E se os próximos 30 dias fossem os últimos da sua vida? O que você faria? O que você diria? Para quem você diria?
Pensei nisso. E pensei muito nisso. Fiquei um tempo exageradamente grande pensando nisso. Não é fácil pensar nisso quando se pensa seriamente nisso. Pensar nisso é pensar na morte, mas, pensar nisso, é, sobretudo, pensar na vida. E isso é muito difícil. Doloroso até.
Se os próximos 30 dias fossem os últimos da minha vida (e eu soubesse disso), eu iria agradecer a todas as pessoas que foram e são parte importante dos meus dias; eu iria dar os meus livros e cds e todas as coisas das quais eu mais gosto para as pessoas as quais eu mais gosto; eu queimaria as minhas calças e só usaria bermudas; eu diria a todas as pessoas com as quais me relaciono o que sinto por elas; eu compilaria em um único meio tudo o que, querendo escrever, eu escrevi em diversos lugares e deixaria para a minha mãe; eu faria uma fogueira com o meu computador e dançaria ao redor dela.
Se os próximos 30 dias fossem os últimos da minha vida, eu iria ao Sul da Bahia, ah..., certo que eu iria e levaria livros nas mãos; eu diria aos meus irmãos que, apesar de, às vezes, sentir vontade de matá-los, em qualquer momento, eu mataria por eles; eu subiria na minha moto e sairia por aí, pegaria a estrada e iria parar onde me desse na telha, andaria e conheceria lugares e conheceria pessoas e experimentaria sensações e sorriria e faria sorrir e choraria e faria chorar.
Se os próximos 30 dias fossem os últimos da minha vida, eu tentaria vivê-los do modo mais humano, emocional e instintivo possível, despreocupado com as conveniências, despreocupado com a razão; eu saltaria de para-quedas, eu voaria de asa delta; eu me aproximaria de quem quero me aproximar (e iria aonde fosse preciso para isso).
Se os próximos 30 dias fossem os últimos da minha vida, eu destruiria todos os relógios; eu não me preocuparia nem um pouco com o tempo, eu faria o meu tempo passar lento quando eu assim quisesse e rápido quando tivesse vontade; eu ficaria a maior parte possível dos dias sem um teto sobre a minha cabeça, eu ficaria na rua, caminhando, olhando, falando, ouvindo.
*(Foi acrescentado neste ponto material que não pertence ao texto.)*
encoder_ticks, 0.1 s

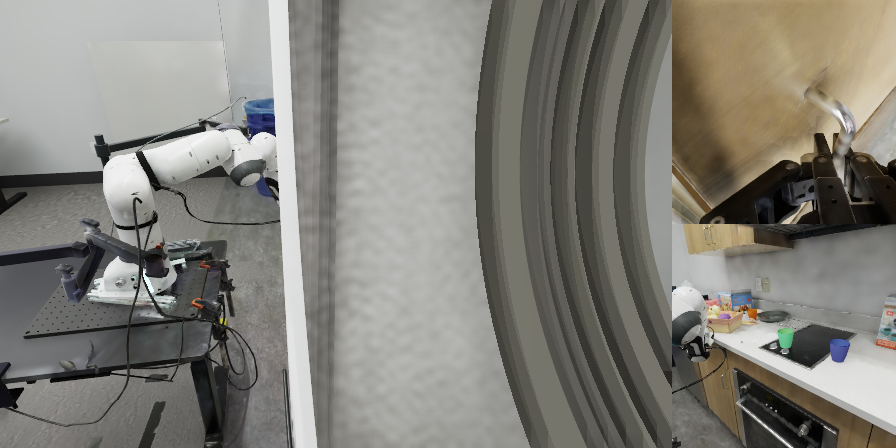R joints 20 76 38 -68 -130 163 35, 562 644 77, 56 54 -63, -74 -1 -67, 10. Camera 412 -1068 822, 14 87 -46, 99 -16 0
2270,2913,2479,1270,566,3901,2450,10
Se os próximos 30 dias fossem os últimos da minha vida, eu não buscaria respostas. Para que elas me serviriam? O único motivo de se viver é não saber o que está atrás da próxima porta. Eu iria a um jogo do Grêmio com o meu pai e faria daqueles minutos uma eternidade e, depois, iria pescar com ele, passando a noite sob as estrelas ouvindo-o contar suas histórias.
Se os próximos 30 dias fossem os últimos da minha vida, eu os viveria com paixão. Eu viveria uma paixão. Eu me apaixonaria. A cada dia uma paixão nova. Eu não odiaria, se os próximos 30 dias fossem os últimos da minha vida.
Se os próximos 30 dias fossem os últimos da minha vida, eu faria tudo isso nos primeiros 29. No último, no trigésimo dia, eu sumiria. No trigésimo dia eu iria para um lugar em que ninguém, mas ninguém mesmo, pudesse me encontrar. Eu não gostaria que ninguém me visse nos instantes finais, eu não gostaria que ninguém chorasse por mim, eu não gostaria que ninguém sentisse pena de mim; eu gostaria que meus amigos lembrassem de mim enquanto tomassem um chopp em uma mesa de bar; eu gostaria que meus pais e irmãos almoçassem juntos e fizessem um brinde para mim, rindo das bobagens que falei; eu gostaria que alguém lesse algo que lhe escrevi, pensasse em mim e desse um sorriso (uma gargalhada seria ainda melhor). Passadas as 23 horas iniciais do trigésimo dia, eu deitaria em um relvado e ficaria olhando as estrelas. Eu ficaria olhando para o céu, pensando em tudo o que eu fiz e em tudo o que deixei de fazer. Pensando em tudo o que eu disse e em tudo o que deixei de dizer, em tudo o que senti e em tudo o que deixei de sentir. Eu ficaria ali, imóvel, sereno, pacientemente, esperando a inevitável chegar, pegar na minha mão e me levar. Eu iria satisfeito. Eu iria feliz, se assim fossem os últimos 30 dias da minha vida.